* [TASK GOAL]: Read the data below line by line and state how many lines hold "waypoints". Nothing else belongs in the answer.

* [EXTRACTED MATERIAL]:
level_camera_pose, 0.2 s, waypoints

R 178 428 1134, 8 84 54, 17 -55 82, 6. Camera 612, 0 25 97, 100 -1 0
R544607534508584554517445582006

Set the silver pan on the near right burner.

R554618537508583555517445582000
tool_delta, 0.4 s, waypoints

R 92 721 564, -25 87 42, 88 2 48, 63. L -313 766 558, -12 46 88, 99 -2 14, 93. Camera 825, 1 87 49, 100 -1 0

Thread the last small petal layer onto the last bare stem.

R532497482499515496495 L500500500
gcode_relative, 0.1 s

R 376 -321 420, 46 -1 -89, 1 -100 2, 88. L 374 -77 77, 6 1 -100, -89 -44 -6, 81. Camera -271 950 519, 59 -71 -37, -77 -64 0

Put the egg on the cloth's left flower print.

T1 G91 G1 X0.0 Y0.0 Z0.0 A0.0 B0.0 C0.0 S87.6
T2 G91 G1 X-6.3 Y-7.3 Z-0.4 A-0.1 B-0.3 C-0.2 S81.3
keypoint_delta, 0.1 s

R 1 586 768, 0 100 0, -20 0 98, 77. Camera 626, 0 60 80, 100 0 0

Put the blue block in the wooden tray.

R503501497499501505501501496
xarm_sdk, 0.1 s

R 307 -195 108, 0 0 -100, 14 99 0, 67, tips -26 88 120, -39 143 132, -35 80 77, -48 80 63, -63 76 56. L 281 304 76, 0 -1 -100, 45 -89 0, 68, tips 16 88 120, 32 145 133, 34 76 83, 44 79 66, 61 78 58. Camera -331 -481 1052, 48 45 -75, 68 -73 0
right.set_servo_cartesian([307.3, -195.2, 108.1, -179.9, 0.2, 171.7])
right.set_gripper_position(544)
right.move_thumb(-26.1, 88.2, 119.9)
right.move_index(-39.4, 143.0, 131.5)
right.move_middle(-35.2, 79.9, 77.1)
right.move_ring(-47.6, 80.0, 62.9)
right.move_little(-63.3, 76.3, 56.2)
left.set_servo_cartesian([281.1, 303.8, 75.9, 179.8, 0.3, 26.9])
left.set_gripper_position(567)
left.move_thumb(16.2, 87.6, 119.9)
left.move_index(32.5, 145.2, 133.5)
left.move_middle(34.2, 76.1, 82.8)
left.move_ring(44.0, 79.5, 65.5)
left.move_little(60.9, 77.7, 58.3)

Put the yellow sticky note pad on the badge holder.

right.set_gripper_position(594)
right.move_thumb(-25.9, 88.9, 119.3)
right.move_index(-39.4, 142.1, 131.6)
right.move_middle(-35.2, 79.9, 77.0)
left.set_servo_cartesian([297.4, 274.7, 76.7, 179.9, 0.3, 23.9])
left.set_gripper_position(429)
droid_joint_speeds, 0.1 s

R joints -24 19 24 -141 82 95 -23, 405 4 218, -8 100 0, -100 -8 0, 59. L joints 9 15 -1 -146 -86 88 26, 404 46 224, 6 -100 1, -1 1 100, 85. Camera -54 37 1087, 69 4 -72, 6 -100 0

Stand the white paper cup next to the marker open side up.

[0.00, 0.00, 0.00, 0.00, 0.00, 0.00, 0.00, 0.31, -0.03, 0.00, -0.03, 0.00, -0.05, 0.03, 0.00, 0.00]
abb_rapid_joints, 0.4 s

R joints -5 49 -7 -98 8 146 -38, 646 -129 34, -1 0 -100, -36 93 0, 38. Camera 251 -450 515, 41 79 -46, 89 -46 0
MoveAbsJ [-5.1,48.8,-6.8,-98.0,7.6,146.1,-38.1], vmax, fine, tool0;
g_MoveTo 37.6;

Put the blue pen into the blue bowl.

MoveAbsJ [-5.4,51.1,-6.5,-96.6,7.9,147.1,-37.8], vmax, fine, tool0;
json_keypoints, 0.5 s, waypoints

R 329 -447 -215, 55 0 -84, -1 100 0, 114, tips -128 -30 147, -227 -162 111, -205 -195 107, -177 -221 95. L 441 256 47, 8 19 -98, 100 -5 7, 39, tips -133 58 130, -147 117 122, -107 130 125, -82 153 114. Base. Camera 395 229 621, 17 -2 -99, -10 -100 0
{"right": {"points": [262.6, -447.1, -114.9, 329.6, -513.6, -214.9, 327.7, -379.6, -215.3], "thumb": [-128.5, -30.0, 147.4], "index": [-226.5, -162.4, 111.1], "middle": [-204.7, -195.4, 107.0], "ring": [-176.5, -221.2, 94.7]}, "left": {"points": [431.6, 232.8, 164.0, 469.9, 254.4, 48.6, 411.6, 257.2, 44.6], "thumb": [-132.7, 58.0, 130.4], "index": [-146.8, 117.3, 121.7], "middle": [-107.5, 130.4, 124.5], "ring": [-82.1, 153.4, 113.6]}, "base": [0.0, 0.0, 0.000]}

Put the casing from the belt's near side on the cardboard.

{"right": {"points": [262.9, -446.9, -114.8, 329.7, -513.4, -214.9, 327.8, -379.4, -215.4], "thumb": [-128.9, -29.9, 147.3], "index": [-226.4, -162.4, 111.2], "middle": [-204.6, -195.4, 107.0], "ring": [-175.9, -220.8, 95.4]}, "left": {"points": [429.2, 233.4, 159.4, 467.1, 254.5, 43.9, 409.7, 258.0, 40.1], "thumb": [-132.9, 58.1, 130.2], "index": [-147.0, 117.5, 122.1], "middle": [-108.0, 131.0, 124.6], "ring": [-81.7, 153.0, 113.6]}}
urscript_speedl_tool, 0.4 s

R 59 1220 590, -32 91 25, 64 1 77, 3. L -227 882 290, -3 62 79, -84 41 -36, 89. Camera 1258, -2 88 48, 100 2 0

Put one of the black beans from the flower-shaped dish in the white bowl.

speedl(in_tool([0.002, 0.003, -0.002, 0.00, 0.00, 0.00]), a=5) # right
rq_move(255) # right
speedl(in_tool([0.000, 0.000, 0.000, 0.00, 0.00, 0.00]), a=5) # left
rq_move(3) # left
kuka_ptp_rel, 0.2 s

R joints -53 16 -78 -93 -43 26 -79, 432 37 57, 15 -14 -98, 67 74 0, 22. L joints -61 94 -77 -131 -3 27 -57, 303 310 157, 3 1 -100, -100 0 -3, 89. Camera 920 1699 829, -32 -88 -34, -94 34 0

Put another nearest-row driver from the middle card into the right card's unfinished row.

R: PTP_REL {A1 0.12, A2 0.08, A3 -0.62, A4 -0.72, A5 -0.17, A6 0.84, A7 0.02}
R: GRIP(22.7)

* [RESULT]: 3